It’s time to make the abortion pill available through telehealth
Ta few years ago this month, the Food and Drug Administration approved a drug destined to become known as the abortion pill. Mifepristone, then called RU486, would change everything about abortion – it would expand access and remove stigma.
I remember devouring the news because this little pill would give women reproductive autonomy and allow them to control whether and when they have children. At the time, I was just starting my doctorate. in public health. The news inspired and elated me, and I knew the abortion pill was what I wanted to focus my career on.
Medical abortion is a safe and effective alternative to procedural abortion. This involves taking two prescribed medications, mifepristone followed by misoprostol, to terminate a pregnancy that is no longer than 11 weeks along.
Fast forward to today. Many of the barriers to abortion that existed in September 2000 still exist today. Almost 90% of American countries do not have an abortion provider, and my research has shown that 27 big cities are “abortion deserts” where residents must travel 100 miles or more to reach an abortion provider.
The introduction of the abortion pill didn’t have the effect I hoped for, in part because the FDA put in place a strict set of rules known as risk assessment and mitigation strategy (REMS) on mifepristone. Among these restrictions is the requirement that mifepristone be dispensed in a clinic, doctor’s office or hospital, effectively prohibiting clinicians from prescribing it during a telehealth visit. In addition to these FDA restrictions, 19 states specifically prohibit the provision of the abortion pill via telehealth for purely political reasons.
As a public health scientist and abortion safety expert, I know these restrictions are outdated and medically unnecessary. Over the past 20 years, nearly 4 million pregnant women in the United States have used these two drugs to terminate their pregnancies. In a study that my colleagues and I conducted among more than 11,000 people who have had medical abortions, the rate of safety was more than 99%.
No matter where patients get the pills, they will almost certainly take them at home. In other words, receiving a prescribed pill in person by a doctor at a clinic rather than getting it from a pharmacy or in the mail makes it more or less likely that a patient will need emergency care. .
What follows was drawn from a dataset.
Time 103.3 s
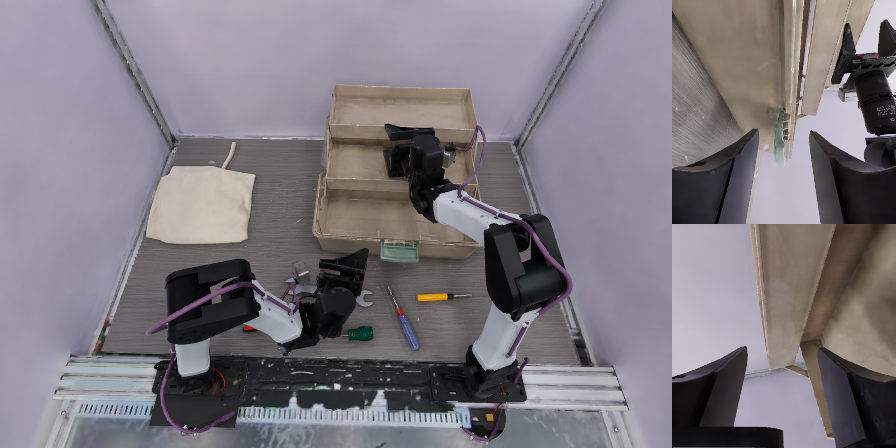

Medical abortion is easily administered via telehealth. In the context of Covid-19, social distancing and increasingly scarce medical services make it essential that state and federal governments set aside policy to allow patients to access abortion care through telehealth, instead of trying to further restrict abortion care.
The abortion restrictions that were in place before Covid-19 mean that some states have only one abortion provider and if that provider – or clinic staff – needs to self-quarantine, patients have even fewer options. For many patients, delaying an abortion may mean not having one at all. In the midst of a pandemic, these restrictions put lives at risk as patients still have to travel long distances to get to a clinic.
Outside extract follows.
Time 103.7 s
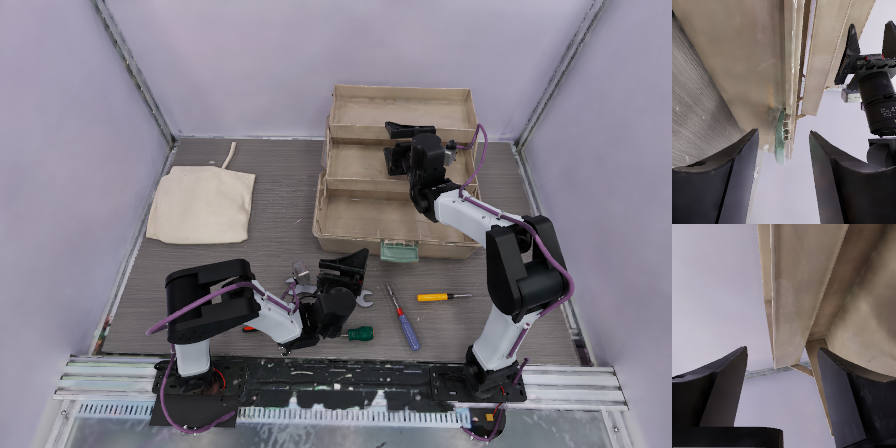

In July, a federal judge ruled that the in-person requirements for medical abortion are a significant obstacle during the pandemic and are unconstitutional. In states where the practice is not specifically prohibited, a clinician can now prescribe the abortion pill via telehealth and drugs can be delivered by mail, but only temporarily.
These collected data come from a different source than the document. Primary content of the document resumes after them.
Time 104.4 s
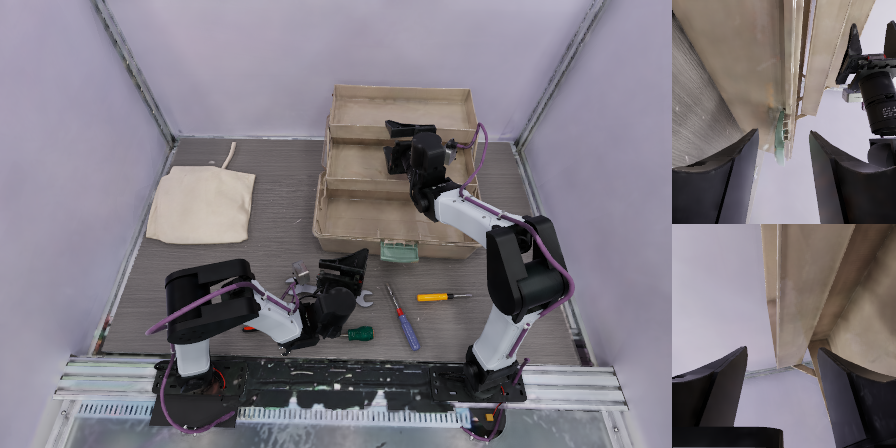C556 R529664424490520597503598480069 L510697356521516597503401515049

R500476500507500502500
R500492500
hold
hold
This is a step in the right direction, but it is time to definitively lift the medically unwarranted risk assessment and mitigation strategy. Clinic-to-clinic telehealth programs exist in some states, but even so, they require patients to go to a clinic for tests and to get the pills. The only home telehealth program for abortion is a study currently underway in 11 states with FDA approval.
But even with this program, in which patients have a telehealth consultation and can then receive abortion pills in the mail, this model still requires them to get an ultrasound from a clinic to confirm the pregnancy is within gestational time. which can be difficult. under current conditions and is not required for abortion care. Evidence has shown that calculating gestation based on the known date of a patient’s last menstrual period is very accurate for dating pregnancies.
Telehealth for abortion extends access to underserved areas, including rural areas where there are no providers. Telehealth can contribute to patient-centered care by providing an additional choice that meets patients’ needs for convenience and privacy. While telehealth allows for an abortion earlier, it can make abortion safer by moving all medical abortions earlier in the pregnancy.
Ensuring that people can have abortions as soon as possible may not seem urgent in light of the Covid-19 pandemic. But delayed abortion care can prevent people from wanting abortions, radically changing their life trajectories.
It is more urgent than ever that policymakers at the federal and state levels stop blocking access to mifepristone telehealth and start prioritizing science and public safety over politics.
Ushma D. Upadhyay is Associate Professor in the Advancing New Standards in Reproductive Health Program in the Department of Obstetrics, Gynecology and Reproductive Sciences at the University of California at San Francisco, and Director of Research at the Global Health Institute at the University of California. Center of Expertise on Health, Gender and Women’s Empowerment.